Figure 9.3. Data and index levels of a nonclustered index.


You can see that the diagram looks almost the same as a clustered index. The only real difference is that the leaf or final level of the nonclustered index contains one row for each row in the table.

Using the following query, let's take a quick look at the search process using the nonclustered index.

Select count(*)
From [Order Details]
Where productID = 21

The server starts at the root page of the index, and then follows the chain to pages 6543 and 7420. Page 7420 displays the values for the productID value, 21.

Here is where the real difference between a clustered and nonclustered index becomes clear. Instead of going to a single page in the table and doing a table scan for occurrences of productID 21, the server scans the index leaf page, reading one data page per row on the index leaf page.

You are probably asking yourself, "How do I know which type of index to use?" The following list can help you to answer that question.

  • Clustered indexes are best at range searches, mostly for larger quantities of data.

  • Clustered indexes are most likely to help with a query requesting sorted data.

  • Nonclustered indexes are almost as fast as clustered indexes at finding a single row of data.
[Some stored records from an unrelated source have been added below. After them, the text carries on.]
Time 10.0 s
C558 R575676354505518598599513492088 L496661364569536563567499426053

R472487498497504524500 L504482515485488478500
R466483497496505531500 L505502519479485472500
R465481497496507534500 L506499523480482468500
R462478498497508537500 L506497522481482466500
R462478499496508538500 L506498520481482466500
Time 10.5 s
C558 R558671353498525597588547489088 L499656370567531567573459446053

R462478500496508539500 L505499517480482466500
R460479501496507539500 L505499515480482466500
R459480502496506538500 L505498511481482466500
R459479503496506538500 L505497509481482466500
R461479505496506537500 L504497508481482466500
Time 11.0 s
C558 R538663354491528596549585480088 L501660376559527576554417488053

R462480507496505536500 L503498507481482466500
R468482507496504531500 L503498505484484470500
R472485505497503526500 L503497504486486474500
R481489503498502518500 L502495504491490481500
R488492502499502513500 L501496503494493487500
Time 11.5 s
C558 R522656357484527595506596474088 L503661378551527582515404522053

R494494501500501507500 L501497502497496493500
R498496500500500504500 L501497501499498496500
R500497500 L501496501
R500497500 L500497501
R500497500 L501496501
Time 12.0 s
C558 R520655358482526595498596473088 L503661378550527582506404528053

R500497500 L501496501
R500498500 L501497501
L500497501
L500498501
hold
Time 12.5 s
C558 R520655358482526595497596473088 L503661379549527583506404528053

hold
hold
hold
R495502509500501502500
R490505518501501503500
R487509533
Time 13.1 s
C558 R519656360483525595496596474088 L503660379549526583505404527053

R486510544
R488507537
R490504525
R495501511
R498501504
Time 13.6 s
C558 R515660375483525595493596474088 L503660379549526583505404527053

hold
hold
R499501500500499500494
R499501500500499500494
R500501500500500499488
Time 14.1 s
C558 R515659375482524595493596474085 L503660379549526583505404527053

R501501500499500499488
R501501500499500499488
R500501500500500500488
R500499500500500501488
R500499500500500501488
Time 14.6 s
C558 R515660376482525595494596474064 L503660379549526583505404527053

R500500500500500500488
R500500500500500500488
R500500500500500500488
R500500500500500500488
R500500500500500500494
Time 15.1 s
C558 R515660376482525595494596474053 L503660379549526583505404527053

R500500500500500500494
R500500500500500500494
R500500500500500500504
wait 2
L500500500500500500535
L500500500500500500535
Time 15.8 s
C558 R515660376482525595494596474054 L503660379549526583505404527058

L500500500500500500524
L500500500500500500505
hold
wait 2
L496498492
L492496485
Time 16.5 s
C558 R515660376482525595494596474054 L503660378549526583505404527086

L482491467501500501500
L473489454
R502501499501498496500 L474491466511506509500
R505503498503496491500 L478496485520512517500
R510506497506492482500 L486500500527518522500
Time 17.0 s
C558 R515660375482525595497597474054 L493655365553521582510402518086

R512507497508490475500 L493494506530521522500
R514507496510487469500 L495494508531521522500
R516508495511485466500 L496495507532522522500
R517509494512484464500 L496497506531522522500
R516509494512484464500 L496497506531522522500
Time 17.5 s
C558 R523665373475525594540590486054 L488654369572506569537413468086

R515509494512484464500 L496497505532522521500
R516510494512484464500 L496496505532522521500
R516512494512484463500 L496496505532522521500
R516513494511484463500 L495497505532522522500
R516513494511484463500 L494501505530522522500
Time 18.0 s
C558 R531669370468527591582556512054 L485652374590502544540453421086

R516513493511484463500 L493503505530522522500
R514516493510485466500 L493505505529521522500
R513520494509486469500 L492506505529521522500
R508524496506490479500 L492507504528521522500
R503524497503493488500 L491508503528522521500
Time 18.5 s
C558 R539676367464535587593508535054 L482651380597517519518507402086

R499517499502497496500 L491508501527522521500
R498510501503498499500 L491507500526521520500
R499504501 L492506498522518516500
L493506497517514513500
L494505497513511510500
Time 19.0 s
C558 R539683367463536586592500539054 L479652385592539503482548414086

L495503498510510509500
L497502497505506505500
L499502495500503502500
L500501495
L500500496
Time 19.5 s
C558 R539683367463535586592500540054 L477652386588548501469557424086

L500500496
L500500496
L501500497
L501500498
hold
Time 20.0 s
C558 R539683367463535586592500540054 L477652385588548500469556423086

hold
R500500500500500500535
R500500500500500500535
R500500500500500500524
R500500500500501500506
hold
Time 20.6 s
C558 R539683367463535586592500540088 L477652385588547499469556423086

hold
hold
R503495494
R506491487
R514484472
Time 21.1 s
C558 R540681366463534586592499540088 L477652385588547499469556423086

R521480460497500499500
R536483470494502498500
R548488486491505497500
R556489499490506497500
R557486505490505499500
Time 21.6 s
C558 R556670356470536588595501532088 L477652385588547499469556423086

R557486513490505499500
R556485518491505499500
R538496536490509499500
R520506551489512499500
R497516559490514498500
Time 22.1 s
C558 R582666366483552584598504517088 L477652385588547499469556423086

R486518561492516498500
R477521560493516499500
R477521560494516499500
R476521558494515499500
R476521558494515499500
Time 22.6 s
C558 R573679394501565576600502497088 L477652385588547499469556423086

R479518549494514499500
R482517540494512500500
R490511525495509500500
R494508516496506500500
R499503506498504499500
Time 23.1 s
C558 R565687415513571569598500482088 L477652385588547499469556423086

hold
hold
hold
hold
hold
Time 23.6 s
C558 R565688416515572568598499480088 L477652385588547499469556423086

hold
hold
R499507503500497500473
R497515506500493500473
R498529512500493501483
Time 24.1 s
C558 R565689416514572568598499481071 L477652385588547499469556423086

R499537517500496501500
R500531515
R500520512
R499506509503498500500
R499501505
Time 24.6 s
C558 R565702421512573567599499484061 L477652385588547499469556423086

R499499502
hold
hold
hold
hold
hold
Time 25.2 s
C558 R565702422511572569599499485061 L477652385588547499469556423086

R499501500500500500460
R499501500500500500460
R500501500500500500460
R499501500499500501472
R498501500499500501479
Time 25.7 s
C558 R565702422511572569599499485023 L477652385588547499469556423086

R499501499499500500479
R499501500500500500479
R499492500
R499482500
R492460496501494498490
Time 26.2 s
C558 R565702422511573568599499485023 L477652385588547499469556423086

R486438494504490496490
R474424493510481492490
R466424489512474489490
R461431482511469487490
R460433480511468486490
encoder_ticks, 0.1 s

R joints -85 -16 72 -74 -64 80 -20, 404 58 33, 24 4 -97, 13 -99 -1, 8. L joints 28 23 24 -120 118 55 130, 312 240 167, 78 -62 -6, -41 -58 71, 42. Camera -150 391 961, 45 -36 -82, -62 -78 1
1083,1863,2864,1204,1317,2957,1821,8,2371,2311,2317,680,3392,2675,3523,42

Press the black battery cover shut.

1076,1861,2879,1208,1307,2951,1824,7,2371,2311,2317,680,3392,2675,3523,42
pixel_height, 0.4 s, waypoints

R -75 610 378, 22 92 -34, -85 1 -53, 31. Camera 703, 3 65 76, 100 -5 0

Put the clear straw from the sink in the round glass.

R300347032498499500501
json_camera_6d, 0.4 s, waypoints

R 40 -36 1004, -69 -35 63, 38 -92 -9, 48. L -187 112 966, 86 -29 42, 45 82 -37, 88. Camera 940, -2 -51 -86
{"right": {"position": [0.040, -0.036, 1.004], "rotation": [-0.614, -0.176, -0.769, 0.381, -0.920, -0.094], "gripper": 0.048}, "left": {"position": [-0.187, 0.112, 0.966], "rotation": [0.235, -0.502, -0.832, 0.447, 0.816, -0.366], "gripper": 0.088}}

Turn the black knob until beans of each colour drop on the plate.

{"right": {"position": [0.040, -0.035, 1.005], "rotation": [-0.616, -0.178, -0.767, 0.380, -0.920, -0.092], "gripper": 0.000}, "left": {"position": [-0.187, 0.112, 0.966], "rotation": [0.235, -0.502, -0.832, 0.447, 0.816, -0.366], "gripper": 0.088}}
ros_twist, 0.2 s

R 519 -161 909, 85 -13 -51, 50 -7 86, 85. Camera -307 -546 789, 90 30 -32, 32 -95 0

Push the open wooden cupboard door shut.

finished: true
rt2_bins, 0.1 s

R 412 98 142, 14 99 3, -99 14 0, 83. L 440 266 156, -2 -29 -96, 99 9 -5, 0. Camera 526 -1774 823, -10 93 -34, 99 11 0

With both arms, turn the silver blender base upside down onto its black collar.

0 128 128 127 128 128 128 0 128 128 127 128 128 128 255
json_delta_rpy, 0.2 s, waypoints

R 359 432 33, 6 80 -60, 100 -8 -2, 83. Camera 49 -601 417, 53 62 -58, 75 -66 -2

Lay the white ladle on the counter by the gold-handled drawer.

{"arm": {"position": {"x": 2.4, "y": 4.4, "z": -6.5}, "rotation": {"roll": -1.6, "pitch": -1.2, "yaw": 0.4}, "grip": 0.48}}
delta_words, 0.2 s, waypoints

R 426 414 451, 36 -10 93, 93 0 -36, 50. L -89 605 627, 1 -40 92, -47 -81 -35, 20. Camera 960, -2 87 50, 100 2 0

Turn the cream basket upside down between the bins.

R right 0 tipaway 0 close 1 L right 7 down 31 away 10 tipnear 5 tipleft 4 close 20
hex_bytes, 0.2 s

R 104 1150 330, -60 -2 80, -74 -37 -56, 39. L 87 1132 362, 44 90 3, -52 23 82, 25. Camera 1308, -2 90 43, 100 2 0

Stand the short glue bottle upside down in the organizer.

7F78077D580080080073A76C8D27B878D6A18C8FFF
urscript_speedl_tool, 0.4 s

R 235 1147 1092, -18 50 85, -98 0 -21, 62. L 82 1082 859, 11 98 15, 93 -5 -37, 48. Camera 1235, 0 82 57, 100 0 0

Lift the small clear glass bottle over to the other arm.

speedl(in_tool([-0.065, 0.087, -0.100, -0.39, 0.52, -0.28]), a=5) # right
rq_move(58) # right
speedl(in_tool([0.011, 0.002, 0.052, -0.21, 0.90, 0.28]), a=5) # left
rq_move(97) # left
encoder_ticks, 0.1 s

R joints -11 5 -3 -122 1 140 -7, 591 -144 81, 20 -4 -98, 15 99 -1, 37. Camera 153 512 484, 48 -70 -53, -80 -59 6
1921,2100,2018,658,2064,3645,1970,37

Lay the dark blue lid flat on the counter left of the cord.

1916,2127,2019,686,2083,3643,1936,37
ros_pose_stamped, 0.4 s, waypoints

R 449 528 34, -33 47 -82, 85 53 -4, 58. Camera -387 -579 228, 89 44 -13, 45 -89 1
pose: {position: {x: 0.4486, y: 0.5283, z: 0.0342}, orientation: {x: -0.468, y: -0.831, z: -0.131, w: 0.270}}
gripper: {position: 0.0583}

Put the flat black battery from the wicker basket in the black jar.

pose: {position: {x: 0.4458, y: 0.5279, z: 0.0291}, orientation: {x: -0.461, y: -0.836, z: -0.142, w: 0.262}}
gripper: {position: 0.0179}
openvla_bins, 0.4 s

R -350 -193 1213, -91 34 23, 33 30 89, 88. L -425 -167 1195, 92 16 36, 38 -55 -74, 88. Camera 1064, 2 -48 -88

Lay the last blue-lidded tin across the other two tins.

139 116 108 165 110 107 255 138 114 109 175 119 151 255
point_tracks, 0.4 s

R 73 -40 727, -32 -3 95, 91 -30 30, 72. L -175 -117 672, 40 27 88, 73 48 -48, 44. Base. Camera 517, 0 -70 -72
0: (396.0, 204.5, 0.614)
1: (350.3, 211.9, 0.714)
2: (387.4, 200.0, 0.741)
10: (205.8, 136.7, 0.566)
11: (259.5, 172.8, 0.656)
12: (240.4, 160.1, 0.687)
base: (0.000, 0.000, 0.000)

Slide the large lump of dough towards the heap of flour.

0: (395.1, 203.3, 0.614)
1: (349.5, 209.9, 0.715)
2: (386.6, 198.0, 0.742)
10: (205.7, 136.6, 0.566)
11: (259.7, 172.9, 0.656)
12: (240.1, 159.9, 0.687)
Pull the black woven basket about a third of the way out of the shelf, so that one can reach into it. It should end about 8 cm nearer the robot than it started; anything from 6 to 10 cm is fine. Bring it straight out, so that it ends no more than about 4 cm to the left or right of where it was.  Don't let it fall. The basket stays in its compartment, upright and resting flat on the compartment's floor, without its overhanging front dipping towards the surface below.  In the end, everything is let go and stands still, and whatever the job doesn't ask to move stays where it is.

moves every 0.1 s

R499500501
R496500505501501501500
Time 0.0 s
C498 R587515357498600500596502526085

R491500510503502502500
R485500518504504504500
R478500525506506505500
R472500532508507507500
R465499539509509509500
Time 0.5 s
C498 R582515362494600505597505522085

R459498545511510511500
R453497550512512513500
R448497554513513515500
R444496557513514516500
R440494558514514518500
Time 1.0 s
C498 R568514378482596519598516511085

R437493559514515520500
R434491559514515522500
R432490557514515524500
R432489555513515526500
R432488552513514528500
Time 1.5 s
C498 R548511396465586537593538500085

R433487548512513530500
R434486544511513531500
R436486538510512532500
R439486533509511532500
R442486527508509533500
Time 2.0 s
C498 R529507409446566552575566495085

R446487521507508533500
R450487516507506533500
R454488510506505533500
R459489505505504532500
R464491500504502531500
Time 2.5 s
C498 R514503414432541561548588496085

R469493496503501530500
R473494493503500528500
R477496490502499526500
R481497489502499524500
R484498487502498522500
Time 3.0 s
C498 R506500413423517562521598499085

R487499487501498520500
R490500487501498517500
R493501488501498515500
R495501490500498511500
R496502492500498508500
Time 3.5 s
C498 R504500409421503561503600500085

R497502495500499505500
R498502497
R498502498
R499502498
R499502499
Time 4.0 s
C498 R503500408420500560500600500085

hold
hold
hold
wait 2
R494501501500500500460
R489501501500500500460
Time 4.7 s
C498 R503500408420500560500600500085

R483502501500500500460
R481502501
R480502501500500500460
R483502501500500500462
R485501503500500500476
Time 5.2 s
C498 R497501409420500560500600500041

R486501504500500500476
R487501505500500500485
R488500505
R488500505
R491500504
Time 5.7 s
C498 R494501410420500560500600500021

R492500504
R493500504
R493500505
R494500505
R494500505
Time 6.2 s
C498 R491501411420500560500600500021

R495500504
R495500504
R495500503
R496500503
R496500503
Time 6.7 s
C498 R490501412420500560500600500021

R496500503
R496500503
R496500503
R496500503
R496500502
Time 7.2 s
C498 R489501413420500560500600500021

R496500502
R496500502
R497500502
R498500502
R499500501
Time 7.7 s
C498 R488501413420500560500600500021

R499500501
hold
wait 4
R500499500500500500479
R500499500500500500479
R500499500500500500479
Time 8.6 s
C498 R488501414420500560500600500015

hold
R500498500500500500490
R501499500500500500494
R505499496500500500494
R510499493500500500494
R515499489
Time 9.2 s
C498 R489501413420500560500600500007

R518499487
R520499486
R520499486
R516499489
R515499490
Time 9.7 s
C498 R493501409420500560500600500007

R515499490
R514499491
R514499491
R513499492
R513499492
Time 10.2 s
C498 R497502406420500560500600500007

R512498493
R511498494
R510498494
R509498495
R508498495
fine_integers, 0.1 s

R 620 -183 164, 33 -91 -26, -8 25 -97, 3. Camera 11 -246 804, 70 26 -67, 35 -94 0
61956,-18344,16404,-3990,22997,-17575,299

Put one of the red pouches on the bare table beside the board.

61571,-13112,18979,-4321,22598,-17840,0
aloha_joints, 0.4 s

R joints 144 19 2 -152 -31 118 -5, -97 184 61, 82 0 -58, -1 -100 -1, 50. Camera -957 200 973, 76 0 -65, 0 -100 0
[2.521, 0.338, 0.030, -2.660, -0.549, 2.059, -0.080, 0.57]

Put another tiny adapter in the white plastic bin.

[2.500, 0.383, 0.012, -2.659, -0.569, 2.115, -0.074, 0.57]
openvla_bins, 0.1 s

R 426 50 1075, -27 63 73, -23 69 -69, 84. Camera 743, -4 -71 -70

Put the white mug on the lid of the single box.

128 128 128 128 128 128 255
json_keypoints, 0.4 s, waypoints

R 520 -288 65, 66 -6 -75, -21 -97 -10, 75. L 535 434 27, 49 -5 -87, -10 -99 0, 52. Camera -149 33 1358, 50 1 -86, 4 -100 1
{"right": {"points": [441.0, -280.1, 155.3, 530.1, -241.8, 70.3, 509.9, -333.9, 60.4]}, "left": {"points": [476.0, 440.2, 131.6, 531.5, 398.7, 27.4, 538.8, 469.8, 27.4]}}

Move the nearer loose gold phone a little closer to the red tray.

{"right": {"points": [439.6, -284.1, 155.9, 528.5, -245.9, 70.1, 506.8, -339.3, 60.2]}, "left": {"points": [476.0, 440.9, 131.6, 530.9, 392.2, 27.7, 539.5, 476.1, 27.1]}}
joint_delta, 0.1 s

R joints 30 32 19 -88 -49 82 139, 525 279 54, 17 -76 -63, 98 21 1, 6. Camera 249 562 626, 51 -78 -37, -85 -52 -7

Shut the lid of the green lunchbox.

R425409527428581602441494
  • Nonclustered indexes enable the server to use an index containing all the columns required to resolve the query without accessing the table itself. This can run substantially faster than a query accessing a table, even with a clustered index.

Understanding Unique Indexes

A unique index ensures that the indexed column contains no duplicate values. In the case of multicolumn unique indexes, the index ensures that each combination of values in the indexed column is unique. For example, if a unique index fullname is created on a combination of lname, and fname columns, no two people could have the same full name in the table.

Both clustered and nonclustered indexes can be unique. Therefore, provided that the data in the column is unique, you can create both a unique clustered index and nonclustered indexes on the same table. Specifying a unique index makes sense only when uniqueness is a characteristic of the data itself. If uniqueness must be enforced to ensure data integrity, create a UNIQUE or PRIMARY KEY constraint on the column, rather than a unique index.

Note

Creating a PRIMARY KEY or UNIQUE constraint will automatically create a unique index on the specified columns in the table.


Indexing Computed Columns

A computed column is nothing more than a column in a table that is used to store the result of a computation of a table's data. The following example shows the creation of a table with computed columns:

Create Table OrderDemo (
    Orderid Int Not Null,
    Price Money Not Null,
    Qty Int Not Null,
    SaleTotal AS Price * qty,
    OrderDate DateTime Not Null,
    ShippedDate AS Dateadd(DAY,7,OrderDate))

You can see that this table contains two computed columns; SaleTotal and ShippedDate. They are both computed using other columns in the table.

New to SQL Server 2000, you can now define indexes on a computed column if the following conditions are true:

  • The computed column must always return the same result for a given set of inputs.

  • The result value of the computed column cannot evaluate to a text or image data type.

Forcing Index Selection

One of the last topics I want to discuss is how to tell the server which index to use. Take a look at the following example:

Use pubs
Select count(*) as 'Count',
       sum(qty) as 'Total Sold'
From Sales
Where Stor_id between 6000 and 7000
and   Title_id like 'PS2%'

Normally, SQL Server chooses to use the clustered index that is defined for the Sales table. If you wanted to override that choice, you would specify an optimizer hint by using the following syntax in the FROM clause:

From Sales (index = <index name>)

This will tell the server the actual index you want to use instead of what was selected.